MALE: I think it's a historical monument and it should stay where it's at.

WILLIAM BRANGHAM: But the events there earlier this month jolted the nation. This week, the nearly century-old monument was covered in a black shroud, and calls for it to be taken down continue.

MALE: I'm not going to stop in my efforts to try and get it removed, but I'm glad the city council recognized that it had to be addressed.

WILLIAM BRANGHAM: This most recent push to get rid of Confederate symbols can be traced, in part, back to June 2015. That's when avowed white supremacist Dylann Roof killed nine black parishioners at a church in Charleston, South Carolina. The next month, a confederate battle flag was removed from the statehouse grounds.

Earlier this year, the city of New Orleans removed all its Confederate monuments.

Democratic Mayor Mitch Landrieu:

MAYOR MITCH LANDRIEU, D-La.:To literally put the Confederacy on a pedestal in our most prominent places of honor is an inaccurate recitation of our full past. It is an affront to our present, and it is a bad prescription for our future.

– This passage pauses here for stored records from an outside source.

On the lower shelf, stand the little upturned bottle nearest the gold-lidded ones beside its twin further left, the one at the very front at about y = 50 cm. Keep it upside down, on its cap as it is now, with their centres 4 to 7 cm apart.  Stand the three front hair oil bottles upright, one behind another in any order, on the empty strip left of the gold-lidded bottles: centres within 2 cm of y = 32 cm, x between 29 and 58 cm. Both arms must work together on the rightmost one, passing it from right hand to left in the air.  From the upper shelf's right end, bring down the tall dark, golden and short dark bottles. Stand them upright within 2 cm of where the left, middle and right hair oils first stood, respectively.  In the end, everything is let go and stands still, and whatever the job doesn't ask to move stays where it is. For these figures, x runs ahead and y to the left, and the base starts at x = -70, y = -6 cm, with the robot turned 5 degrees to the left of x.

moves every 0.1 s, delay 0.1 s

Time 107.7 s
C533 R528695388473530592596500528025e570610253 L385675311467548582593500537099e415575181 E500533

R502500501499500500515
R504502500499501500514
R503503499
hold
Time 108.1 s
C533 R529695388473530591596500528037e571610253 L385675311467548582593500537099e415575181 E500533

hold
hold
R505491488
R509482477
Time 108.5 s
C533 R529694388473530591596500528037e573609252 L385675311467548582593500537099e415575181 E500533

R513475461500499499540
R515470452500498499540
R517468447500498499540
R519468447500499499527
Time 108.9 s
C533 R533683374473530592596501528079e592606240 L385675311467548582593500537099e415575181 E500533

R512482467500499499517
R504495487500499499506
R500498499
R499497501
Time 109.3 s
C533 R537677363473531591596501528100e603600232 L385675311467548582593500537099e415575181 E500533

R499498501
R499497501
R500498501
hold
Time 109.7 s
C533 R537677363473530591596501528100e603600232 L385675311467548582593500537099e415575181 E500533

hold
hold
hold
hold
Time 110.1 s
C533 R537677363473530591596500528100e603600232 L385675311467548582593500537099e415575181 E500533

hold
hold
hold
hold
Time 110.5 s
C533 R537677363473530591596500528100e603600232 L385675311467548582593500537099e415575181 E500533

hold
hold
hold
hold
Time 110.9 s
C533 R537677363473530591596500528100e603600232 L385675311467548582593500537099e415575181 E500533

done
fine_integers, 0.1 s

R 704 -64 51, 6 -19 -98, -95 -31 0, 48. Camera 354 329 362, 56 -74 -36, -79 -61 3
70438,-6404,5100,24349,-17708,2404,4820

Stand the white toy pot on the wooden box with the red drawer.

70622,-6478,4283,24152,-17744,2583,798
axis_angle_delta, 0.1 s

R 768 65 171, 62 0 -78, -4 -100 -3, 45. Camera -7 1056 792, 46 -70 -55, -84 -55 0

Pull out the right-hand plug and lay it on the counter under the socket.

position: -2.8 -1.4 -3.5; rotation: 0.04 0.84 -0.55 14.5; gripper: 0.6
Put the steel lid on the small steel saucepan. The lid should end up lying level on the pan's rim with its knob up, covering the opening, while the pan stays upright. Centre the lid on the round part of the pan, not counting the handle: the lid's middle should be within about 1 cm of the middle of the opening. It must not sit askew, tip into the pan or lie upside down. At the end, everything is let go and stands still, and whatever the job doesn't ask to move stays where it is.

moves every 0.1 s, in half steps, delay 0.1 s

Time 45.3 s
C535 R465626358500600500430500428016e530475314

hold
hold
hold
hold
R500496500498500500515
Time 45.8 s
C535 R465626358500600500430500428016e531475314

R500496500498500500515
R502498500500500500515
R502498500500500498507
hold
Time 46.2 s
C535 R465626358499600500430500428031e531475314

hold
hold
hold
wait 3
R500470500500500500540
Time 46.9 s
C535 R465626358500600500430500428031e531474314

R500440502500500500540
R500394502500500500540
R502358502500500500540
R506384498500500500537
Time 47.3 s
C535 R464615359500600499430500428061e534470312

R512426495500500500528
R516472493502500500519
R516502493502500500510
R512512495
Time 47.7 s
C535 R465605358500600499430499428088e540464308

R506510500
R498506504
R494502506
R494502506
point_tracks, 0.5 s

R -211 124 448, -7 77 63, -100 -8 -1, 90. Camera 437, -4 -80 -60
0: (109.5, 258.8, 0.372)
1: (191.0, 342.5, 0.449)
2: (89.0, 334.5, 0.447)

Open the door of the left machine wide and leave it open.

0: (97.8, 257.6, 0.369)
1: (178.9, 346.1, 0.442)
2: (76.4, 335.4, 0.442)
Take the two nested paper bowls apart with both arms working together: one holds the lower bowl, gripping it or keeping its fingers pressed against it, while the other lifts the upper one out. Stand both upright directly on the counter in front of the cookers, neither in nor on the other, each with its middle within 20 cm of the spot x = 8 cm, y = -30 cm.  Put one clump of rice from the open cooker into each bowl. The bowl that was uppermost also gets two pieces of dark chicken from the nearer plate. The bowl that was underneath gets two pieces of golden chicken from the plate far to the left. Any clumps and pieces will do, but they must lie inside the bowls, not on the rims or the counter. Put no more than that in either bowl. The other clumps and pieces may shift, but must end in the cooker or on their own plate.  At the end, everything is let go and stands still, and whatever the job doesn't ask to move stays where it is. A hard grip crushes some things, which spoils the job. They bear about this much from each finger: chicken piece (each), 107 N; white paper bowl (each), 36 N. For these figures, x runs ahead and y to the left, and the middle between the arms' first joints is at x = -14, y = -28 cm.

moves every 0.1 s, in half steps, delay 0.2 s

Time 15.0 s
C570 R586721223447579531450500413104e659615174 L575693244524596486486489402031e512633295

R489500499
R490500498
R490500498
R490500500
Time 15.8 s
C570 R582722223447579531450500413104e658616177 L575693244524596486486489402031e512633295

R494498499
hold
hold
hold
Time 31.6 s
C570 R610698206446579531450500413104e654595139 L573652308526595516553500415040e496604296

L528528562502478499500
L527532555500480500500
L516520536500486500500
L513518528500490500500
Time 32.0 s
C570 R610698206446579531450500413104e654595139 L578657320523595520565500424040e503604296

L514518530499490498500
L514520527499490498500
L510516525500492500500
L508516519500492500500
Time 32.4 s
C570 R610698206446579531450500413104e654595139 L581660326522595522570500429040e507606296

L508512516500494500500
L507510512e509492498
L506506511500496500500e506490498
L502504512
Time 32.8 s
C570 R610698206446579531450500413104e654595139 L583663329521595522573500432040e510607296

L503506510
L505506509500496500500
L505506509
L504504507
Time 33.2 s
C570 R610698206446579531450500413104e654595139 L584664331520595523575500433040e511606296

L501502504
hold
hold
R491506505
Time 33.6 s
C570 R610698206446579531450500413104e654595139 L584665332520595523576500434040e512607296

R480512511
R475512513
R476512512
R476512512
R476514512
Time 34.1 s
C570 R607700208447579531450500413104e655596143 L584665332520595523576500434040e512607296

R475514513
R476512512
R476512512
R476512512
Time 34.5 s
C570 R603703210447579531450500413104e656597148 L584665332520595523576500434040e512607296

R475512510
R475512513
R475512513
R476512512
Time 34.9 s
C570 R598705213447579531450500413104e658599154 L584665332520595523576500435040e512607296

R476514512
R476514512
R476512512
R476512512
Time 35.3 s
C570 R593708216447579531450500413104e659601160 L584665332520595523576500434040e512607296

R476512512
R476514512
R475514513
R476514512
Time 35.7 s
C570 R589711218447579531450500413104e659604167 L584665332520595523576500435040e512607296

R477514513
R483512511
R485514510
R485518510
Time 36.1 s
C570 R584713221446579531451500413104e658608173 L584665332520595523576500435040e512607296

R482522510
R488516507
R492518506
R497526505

WILLIAM BRANGHAM: But in the weeks since Charlottesville, as even more Confederate statues came down in places like Baltimore, which the city removed, and Durham, North Carolina, toppled by activists, a new question emerged: what are we to do with monuments that's on our honor historical figures who've been accused of wrongdoing?

Among the examples cited recently: statues and commemorations for Christopher Columbus, whose brutality toward native Americans was well documented; Boston's Faneuil hall, named after merchant Peter Faneuil, who had ties to slave trading; and the Philadelphia monument depicting former Mayor Frank Rizzo, who led a police force widely seen as brutal and racist.

It's a debate attracting voices from every corner — including President Trump:

PRESIDENT DONALD TRUMP: I wonder, is it George Washington next week? And is it Thomas Jefferson the week after? You know, you all– you really do have to ask yourself, where does it stop?

WILLIAM BRANGHAM: The national conversation still largely focuses on the hundreds of Confederate monuments, most of which were erected decades after the civil war, and others during the civil rights era.

(on camera): Joining me now are three men who've thought long and hard about how we are to wrestle with this history.

Pierre McGraw is founder and president of the Monumental Task Committee, a group dedicated to preserving and restoring monuments. He's in New Orleans.

Peniel Joseph is a historian and professor of public affairs at the University of Texas in Austin. He's the author of several books on civil rights.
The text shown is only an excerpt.